Edge Computing, CDNs, and Geographic Locality

Day 028: Edge Computing, CDNs, and Geographic Locality

Edge systems feel fast because they shorten the trip, not because they make the origin magically smarter.


Today's "Aha!" Moment

When a user in Madrid opens a product page whose origin lives in us-east-1, the request is already carrying a large latency bill before your application code does anything impressive or embarrassing. TLS setup, network round trips, and physical distance can cost more than the HTML generation itself. That is the first mental shift: many "backend latency" problems are really "distance and reuse" problems.

This is why CDNs are so powerful. They do not primarily win by inventing faster CPUs. They win by noticing that many responses are reusable and many users ask for the same things: images, JavaScript bundles, product descriptions, public API responses, even short-lived rendered pages. If a nearby edge location can answer those requests, the user avoids a long trip to the origin and the origin avoids doing repetitive work.

Edge compute extends that idea one step further. Some requests are not fully cacheable, but they still need only a small amount of logic near the user: choose locale, redirect to the right storefront, attach headers, reject obvious bots, or transform an image. The main backend still owns durable business state, but the edge can do the cheap, local, high-frequency work that would otherwise waste a long round trip.

The important pattern is simple: put reusable data and lightweight decisions close to demand; keep authoritative state and deep workflows where consistency and control are strongest. Once you see that boundary clearly, edge architecture stops looking like marketing and starts looking like basic systems design.


Why This Matters

The problem: A global product can spend months tuning origin services while users still feel the system is slow, because the dominant cost is geographic distance plus repeated requests for mostly reusable content.

Before:

After:

Real-world impact: Better p95 latency for global users, lower origin load, reduced bandwidth cost, and fewer self-inflicted performance problems caused by sending every request through the longest possible path.


Learning Objectives

By the end of this session, you will be able to:

  1. Explain why geography changes performance - Describe when latency is dominated by distance rather than compute.
  2. Separate caching from edge execution - Identify when a response should be cached and when a small function should run near the user instead.
  3. Design origin-edge boundaries - Reason about freshness, invalidation, personalization, and which state must remain authoritative.

Core Concepts Explained

Concept 1: A CDN Turns Repeated Long Trips into Nearby Cache Hits

Consider our storefront again.
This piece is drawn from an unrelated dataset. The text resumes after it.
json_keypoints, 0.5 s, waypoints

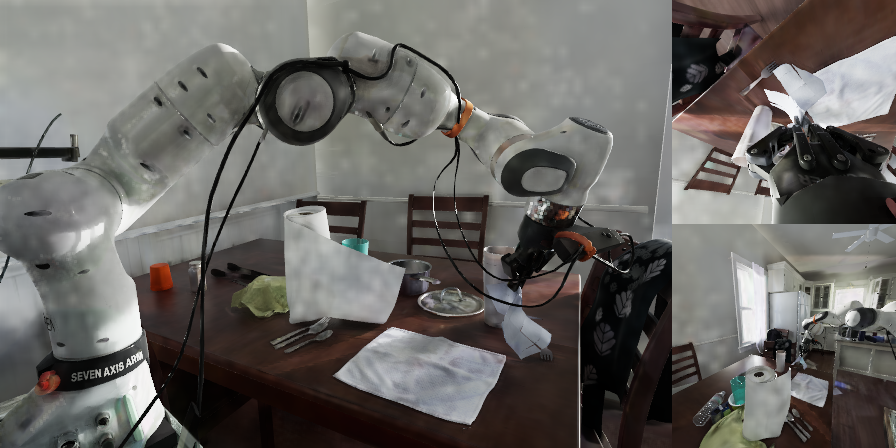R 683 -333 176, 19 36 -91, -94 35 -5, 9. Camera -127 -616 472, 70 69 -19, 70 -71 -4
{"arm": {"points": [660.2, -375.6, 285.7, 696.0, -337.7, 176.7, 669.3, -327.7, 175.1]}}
Users in Tokyo, Madrid, and Sao Paulo are all requesting the same product images, JavaScript bundles, and most of the product description page. If every request goes back to one origin region, the origin does repetitive work and each user pays the network distance every time.

The intuition behind a CDN is almost embarrassingly practical: if many users ask for the same bytes, keep copies near them. The edge location becomes the first place a request checks. On a cache hit, the user gets a nearby response. On a miss, the edge fetches from origin, stores the result according to cache policy, and future users benefit.
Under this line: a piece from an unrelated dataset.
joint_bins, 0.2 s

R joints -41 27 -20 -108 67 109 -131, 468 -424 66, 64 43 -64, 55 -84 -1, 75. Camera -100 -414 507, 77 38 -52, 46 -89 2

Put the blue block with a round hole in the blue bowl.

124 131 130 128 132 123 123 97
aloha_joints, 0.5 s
User -> Nearby Edge POP -> Origin
          |        ^
          | hit    | miss + fill
          v        |
       Response ----

This only works well when you are explicit about reuse. Cache keys, Cache-Control, TTLs, and purge behavior determine whether the edge is accelerating the right thing or serving the wrong thing very quickly. A good CDN design is not "cache everything"; it is "cache what is safe to reuse, for exactly as long as that is useful."

The trade-off is straightforward. You gain lower latency and lower origin load, but you accept more operational thinking about freshness and invalidation. That is a good trade when the content is widely reused and the acceptable staleness is understood.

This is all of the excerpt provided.